Тут я увидел в ее руках лорнет, совершенно подобный тому, который так поразил меня в опере.
– Слишком хорошо, увы, помню его, – воскликнул я, страстно пожимая нежную ручку, протягивавшую мне лорнет. Это была великолепная вещица, в богатой филигранной оправе, сверкавшая драгоценными каменьями.
– Eh bien, mon ami[123], – продолжала она с каким-то empressement[124] в голосе, несколько удивившим меня. – Eh biеn, mon ami, вы просите меня о милости, которую называете бесценной. Вы просите меня обвенчаться с вами завтра же. Если я соглашусь на вашу просьбу, которая отвечает желаниям моего сердца, можно ли будет и мне попросить вас об одной очень, очень маленькой жертве?
– Назовите ее! – воскликнул я с энергией, которая чуть не выдала нас гостям, и едва удерживаясь, чтобы не броситься к ее ногам. – Назовите ее, моя возлюбленная, моя Эжени, моя жизнь! назовите ее!.. но она уже исполнена, прежде чем вы назвали.
– Вы должны, mon ami, – сказала она, – ради своей возлюбленной Эжени, преодолеть маленькую слабость, в которой только что признались, слабость скорее моральную, чем физическую, слабость, которая так не подходит к вашей благородной натуре, так не совместима с вашим открытым характером и, без сомнения, рано или поздно навлечет на вас какую-нибудь неприятность. Вы должны победить ради меня то своего рода кокетство, которое, как вы сами сознались, заставляет вас отрицать или скрывать слабость вашего зрения. Ведь вы, действительно, скрываете этот недостаток, отказываясь прибегать к средствам, которые могли бы исправить его. Словом, вы должны носить очки, и неправда ли, ведь вы уже согласились носить их ради меня. Вы примете от меня вещицу, которую я держу в руке. Она превосходно помогает зрению, но, право, стоит пустяки, как драгоценность. Вы увидите, что можно носить ее в виде очков постоянно, или пользоваться ею как лорнетом и носить в жилетном кармане. Но вы уже согласились носить ее в виде очков и постоянно, ради меня.
Признаюсь, эта просьба порядком смутила меня. Но обстоятельства, разумеется, не допускали колебаний.
– Это решено! – воскликнул я со всем энтузиазмом, какой только мог проявить в данную минуту. – Решено и подписано с величайшей радостью! Я готов пожертвовать каким угодно чувством ради вас. Сегодня я буду носить этот милый лорнет, как лорнет, в жилетном кармане, но с первым проблеском того счастливого утра, которое застанет меня вашим мужем, я надену его на… на нос и буду пользоваться им не так романтически, не так изящно, но, конечно, с большей пользой, именно, как вы желаете.

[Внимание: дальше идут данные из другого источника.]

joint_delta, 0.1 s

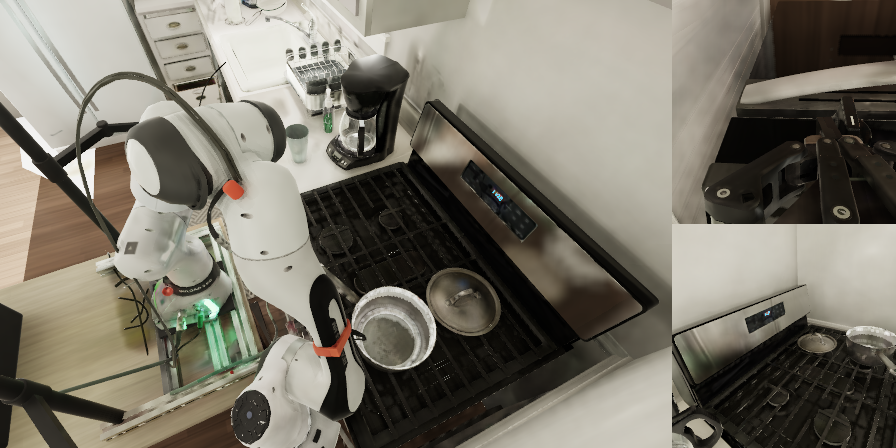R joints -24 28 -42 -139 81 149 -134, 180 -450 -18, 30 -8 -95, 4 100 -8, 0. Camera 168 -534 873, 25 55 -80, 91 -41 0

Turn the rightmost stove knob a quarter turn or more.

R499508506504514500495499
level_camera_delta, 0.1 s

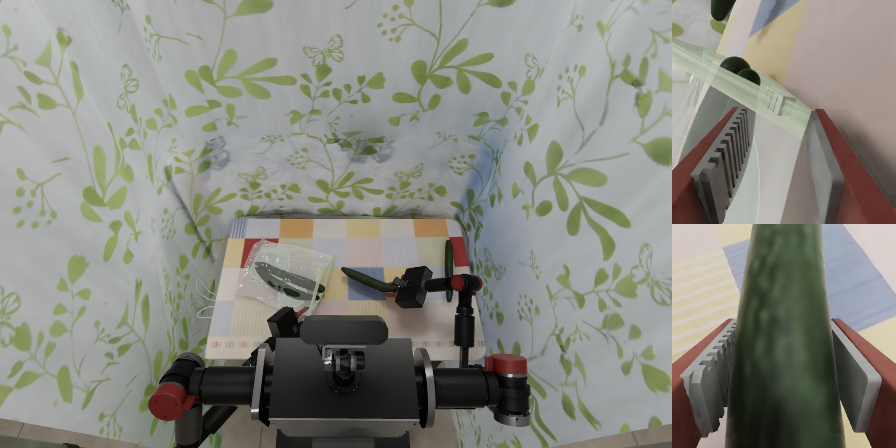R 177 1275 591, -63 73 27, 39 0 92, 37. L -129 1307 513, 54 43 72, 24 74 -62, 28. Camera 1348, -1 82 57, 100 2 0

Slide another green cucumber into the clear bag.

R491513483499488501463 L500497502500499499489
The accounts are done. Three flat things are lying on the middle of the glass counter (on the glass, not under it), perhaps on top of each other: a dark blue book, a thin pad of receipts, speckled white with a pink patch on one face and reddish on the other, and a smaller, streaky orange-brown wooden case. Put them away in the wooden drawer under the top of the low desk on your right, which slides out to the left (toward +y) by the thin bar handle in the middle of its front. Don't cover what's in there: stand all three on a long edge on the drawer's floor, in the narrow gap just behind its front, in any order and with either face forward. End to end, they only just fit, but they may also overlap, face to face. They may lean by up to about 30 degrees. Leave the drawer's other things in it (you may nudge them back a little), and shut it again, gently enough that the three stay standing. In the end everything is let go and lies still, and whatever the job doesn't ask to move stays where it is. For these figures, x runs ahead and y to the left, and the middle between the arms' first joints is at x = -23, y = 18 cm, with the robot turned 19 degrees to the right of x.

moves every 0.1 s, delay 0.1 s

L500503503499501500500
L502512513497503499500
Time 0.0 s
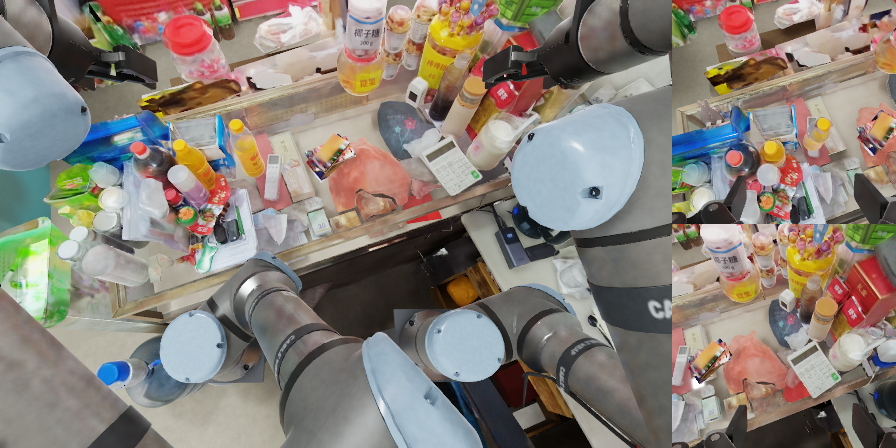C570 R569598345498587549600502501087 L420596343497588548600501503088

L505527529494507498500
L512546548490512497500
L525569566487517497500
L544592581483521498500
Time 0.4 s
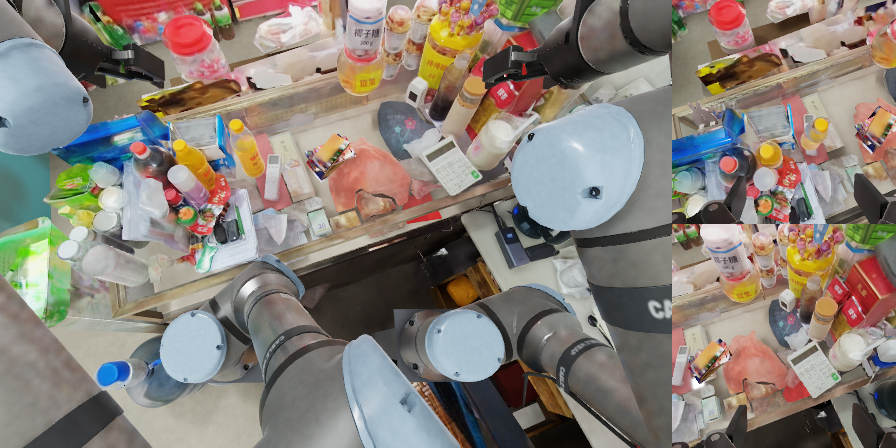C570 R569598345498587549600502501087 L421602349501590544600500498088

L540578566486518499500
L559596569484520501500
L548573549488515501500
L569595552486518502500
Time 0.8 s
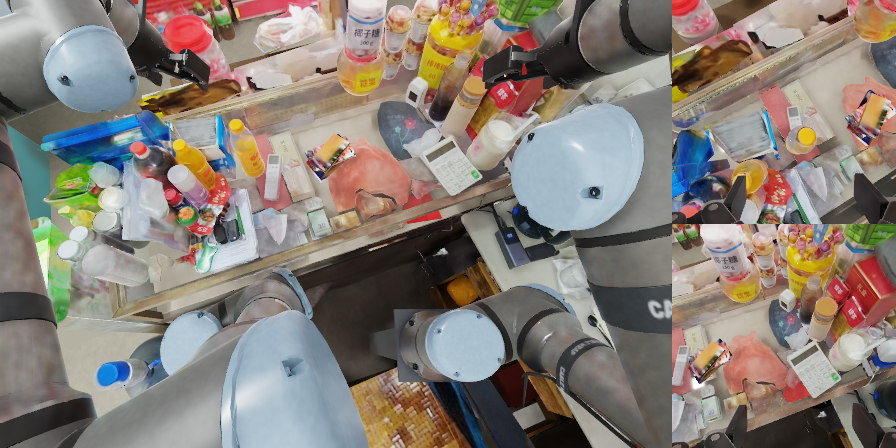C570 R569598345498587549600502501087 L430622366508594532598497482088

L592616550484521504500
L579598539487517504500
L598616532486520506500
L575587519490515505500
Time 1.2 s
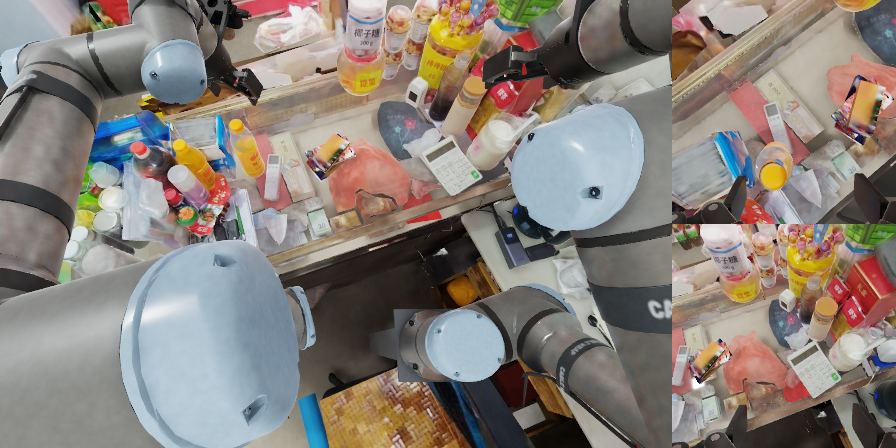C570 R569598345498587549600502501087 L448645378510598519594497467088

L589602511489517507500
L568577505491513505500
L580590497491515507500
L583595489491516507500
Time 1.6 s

Затем наш разговор перешел к завтрашней свадьбе. Моя невеста сообщила мне, что Тальбот только что приехал. Решено было, что я немедленно увижусь с ним и попрошу достать карету. Soiree[125] вряд ли кончится раньше двух часов, тем временем карета будет готова и в суматохе разъезда госпоже Лаланд нетрудно будет незаметно сесть в нее. Затем мы отправимся к священнику, который будет ожидать нас; обвенчаемся, отпустим Тальбота и уедем на Восток, предоставив фешенебельной публике комментировать как угодно это происшествие.

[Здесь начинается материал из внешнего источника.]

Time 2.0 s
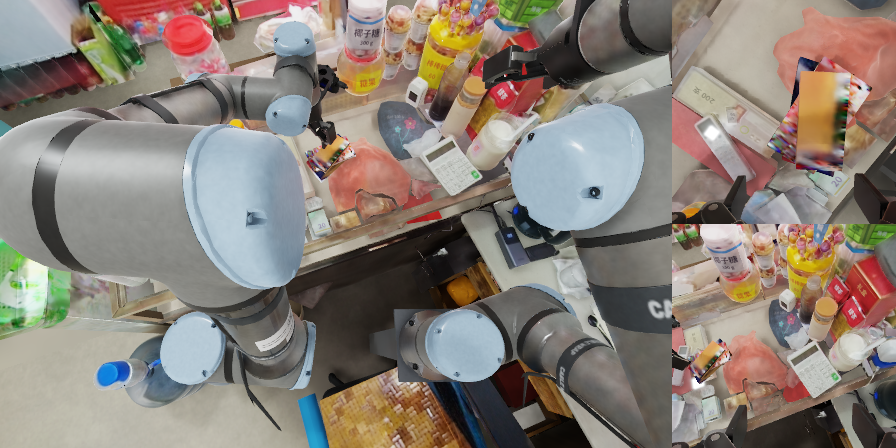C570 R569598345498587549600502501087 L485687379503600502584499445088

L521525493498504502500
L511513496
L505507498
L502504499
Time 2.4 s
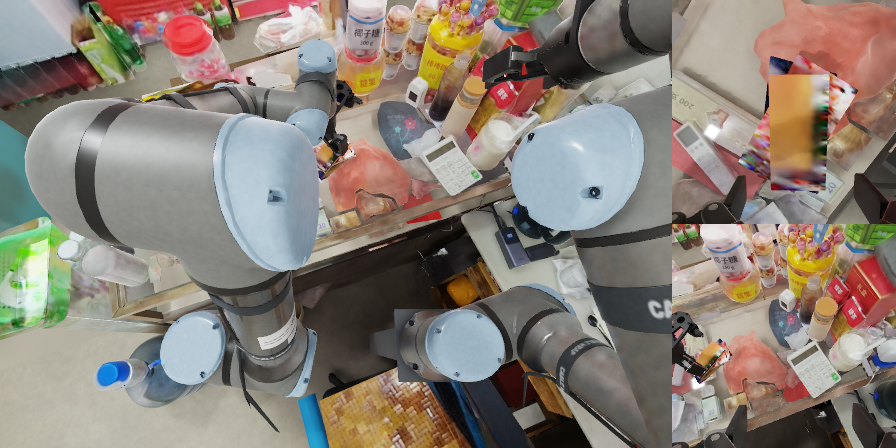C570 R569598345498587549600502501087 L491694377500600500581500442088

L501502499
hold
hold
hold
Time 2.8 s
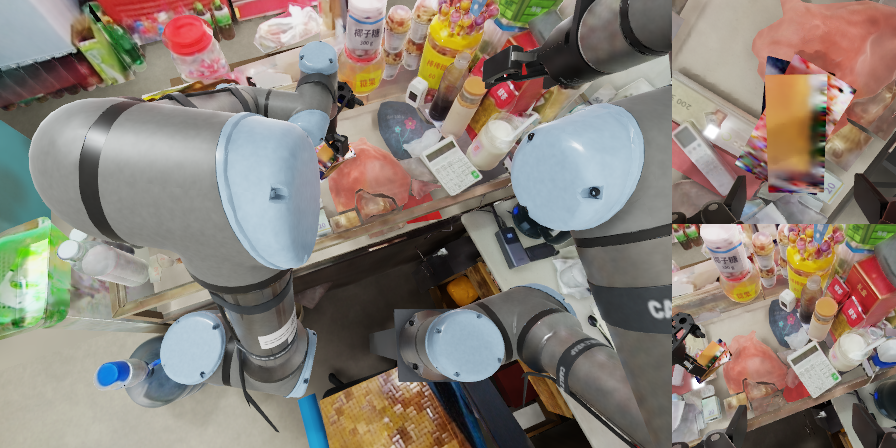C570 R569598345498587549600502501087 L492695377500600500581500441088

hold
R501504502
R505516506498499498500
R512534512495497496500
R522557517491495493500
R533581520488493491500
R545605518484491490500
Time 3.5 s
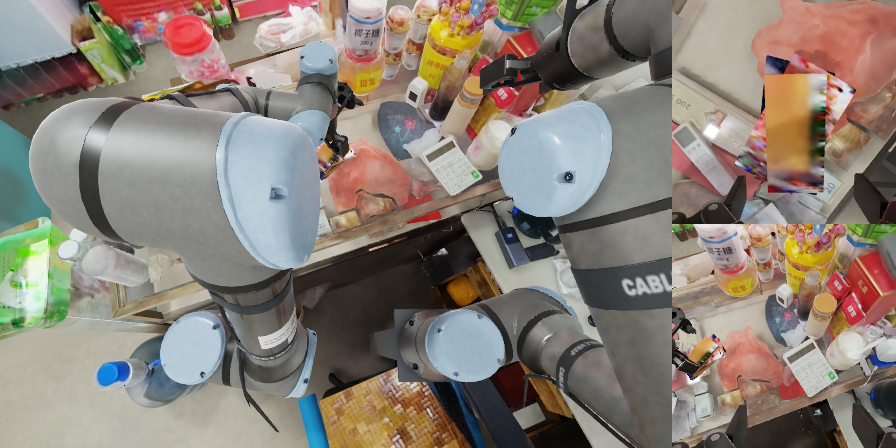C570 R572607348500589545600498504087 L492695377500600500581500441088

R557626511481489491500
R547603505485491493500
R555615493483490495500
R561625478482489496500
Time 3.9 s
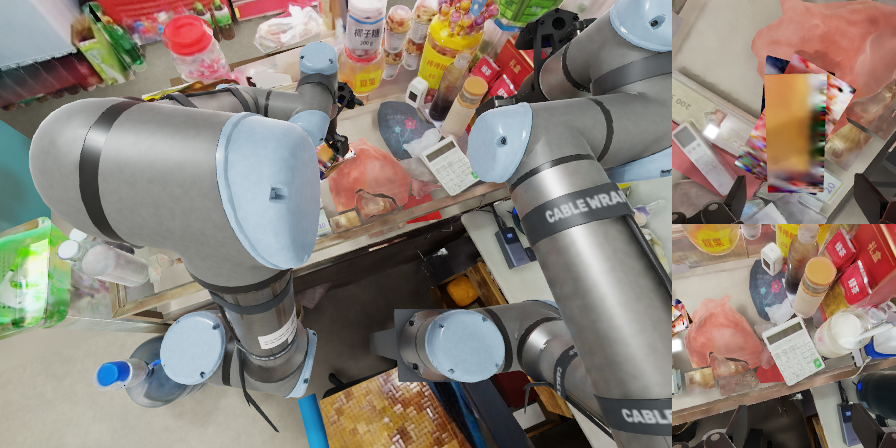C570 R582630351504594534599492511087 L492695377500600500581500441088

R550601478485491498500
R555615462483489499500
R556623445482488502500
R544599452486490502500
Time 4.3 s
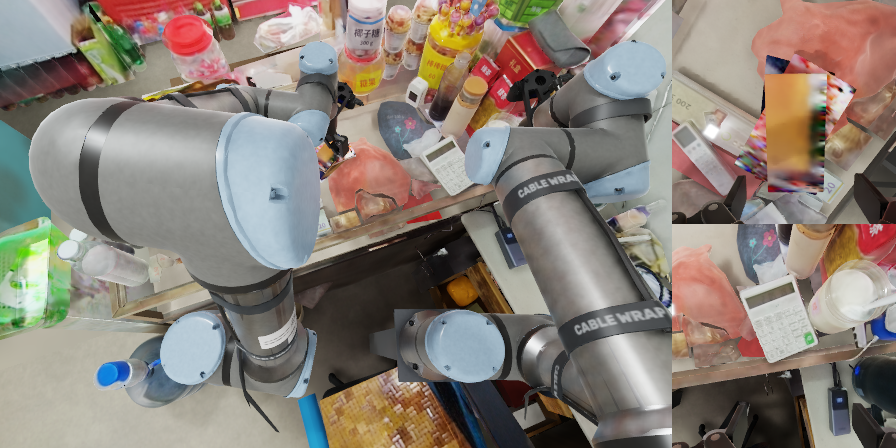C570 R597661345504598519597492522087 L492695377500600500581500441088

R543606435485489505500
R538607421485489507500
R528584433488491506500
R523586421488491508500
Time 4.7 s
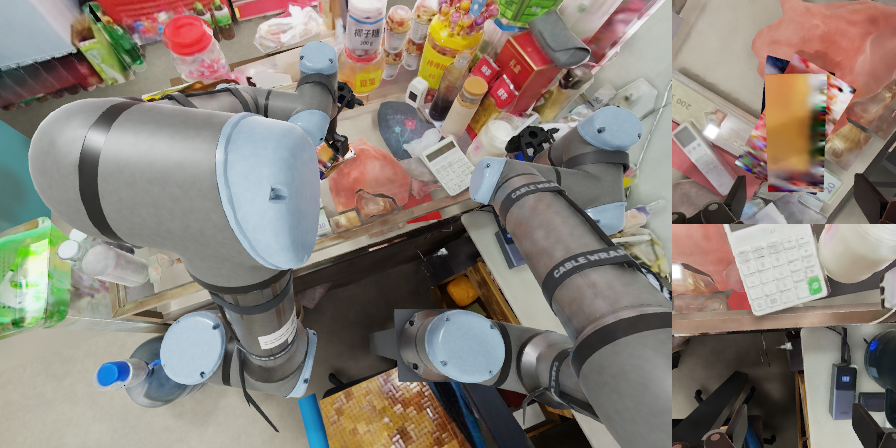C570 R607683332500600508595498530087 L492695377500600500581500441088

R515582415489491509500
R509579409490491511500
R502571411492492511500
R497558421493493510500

Когда все это было решено, я немедленно простился с нею и отправился к Тальботу, но по дороге не утерпел – забежал в ресторан поглядеть на медальон. Я рассмотрел его с помощью лорнета. Портрет был поразительно хорош! Эти огромные лучезарные глаза! Этот гордый греческий нос! Эти роскошные черные локоны! Ах, сказал я с восхищением, да, это живой образ моей возлюбленной! Повернув медальон, я прочел на оборотной стороне: «Эжени Лаланд, двадцати семи лет и семи месяцев».